Fabiano: "Coppa dedicata alla città e ai tifosi. Ora voglio vincere anche i playoff"
Non c’era in panchina Franco Fabiano, per la squalifica rimediata in occasione della semifinale contro l’Arezzo, ma il tecnico corallino ha seguito da vicino l’impresa dei suoi ragazzi.

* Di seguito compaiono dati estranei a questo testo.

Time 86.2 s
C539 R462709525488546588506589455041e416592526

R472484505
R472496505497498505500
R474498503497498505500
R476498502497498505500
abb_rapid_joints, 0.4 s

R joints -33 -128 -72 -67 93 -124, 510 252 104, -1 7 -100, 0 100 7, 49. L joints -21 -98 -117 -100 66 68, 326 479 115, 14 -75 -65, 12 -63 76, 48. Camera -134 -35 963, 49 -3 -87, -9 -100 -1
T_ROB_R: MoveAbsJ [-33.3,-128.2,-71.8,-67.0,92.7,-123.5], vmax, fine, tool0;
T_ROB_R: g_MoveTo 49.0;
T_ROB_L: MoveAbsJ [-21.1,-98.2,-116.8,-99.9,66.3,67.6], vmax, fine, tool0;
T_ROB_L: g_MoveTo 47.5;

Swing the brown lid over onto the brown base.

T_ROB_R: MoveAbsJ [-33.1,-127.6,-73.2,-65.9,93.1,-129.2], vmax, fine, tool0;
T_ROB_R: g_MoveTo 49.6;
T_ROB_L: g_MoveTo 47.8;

Non trattiene la gioia Fabiano, per il primo trofeo messo nella bacheca del club di Torre del Greco. «È stata un’annata stupenda, coronata con questo trofeo, ma non è ancora finita, dobbiamo onorare la stagione dando il massimo nella semifinale playoff». Ancora non ci crede Fabiano, questo trofeo gli consegna una felicità indescrivibile, che traspare dalle sue parole: «Sono orgoglioso di questa coppa, ma soprattutto di essere la persona che ha regalato a questa città il primo trofeo in 69 anni di storia. Quest'anno abbiamo avuto grandi difficoltà, come ripecchiano alcune prestazioni poco felici, ma così come fatto nel corso della stagione siamo stati bravi a mettere il cuore e le mentalità giusta in ogni partita».
A fine partita gli ultras biancorossi hanno intonato un coro per il tecnico, che ha già annunciato il suo addio, urlando “Fabiano uno di noi”, l’allenatore corallino li ha sentiti e a loro risponde: «Sono felice che mi abbiano apprezzato come persona, queta coppa è anche loro». La stagione non è ancora finita, però, e Fabiano da uomo di calcio consumato sa che c’è ancora da combattere: «La vittoria della coppa ci ha promosso ma adesso vogliamo la lode puntando a vincere i play off». Infine Fabiano tiene a dedicare questo risultato a tutta Torre: «Sicuramente questo trofeo va alla città e ai tifosi che ci hanno seguito in massa».